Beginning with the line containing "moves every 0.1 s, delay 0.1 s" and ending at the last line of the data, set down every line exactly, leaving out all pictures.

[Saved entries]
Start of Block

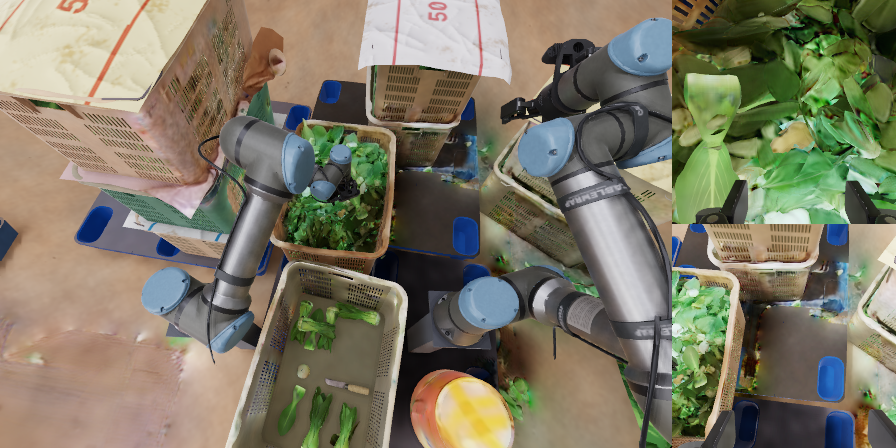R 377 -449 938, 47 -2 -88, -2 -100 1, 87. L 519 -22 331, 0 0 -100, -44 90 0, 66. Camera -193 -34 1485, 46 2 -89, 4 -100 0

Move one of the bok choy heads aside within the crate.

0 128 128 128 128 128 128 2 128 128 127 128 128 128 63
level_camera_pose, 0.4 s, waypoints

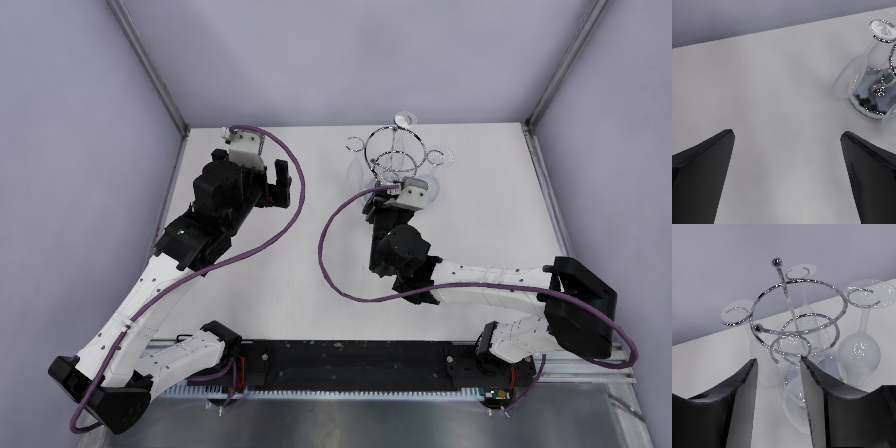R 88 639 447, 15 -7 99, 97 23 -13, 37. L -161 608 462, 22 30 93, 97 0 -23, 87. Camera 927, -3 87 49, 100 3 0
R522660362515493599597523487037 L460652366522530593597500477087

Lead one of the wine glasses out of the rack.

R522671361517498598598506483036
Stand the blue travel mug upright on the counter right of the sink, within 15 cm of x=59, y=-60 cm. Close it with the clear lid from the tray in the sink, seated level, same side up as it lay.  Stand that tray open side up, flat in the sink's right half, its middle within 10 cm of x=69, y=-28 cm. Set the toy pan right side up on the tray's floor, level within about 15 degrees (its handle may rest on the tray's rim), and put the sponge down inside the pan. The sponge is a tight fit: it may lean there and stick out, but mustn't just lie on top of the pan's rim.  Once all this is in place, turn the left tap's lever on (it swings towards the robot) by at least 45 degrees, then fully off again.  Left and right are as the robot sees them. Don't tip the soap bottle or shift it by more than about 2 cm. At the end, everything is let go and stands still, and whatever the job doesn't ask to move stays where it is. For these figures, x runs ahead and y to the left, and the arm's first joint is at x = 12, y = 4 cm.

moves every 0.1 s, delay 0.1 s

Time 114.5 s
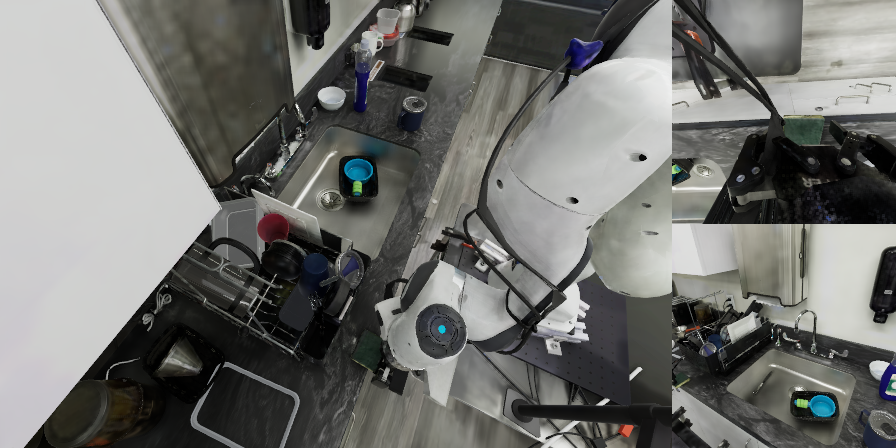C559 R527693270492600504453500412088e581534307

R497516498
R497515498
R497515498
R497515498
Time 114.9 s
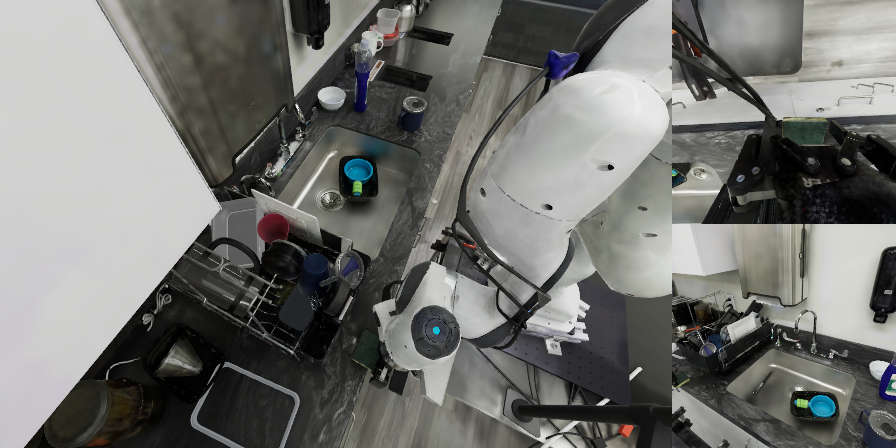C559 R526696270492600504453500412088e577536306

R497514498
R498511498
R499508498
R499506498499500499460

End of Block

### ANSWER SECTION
moves every 0.1 s, delay 0.1 s

Time 114.5 s
C559 R527693270492600504453500412088e581534307

R497516498
R497515498
R497515498
R497515498
Time 114.9 s
C559 R526696270492600504453500412088e577536306

R497514498
R498511498
R499508498
R499506498499500499460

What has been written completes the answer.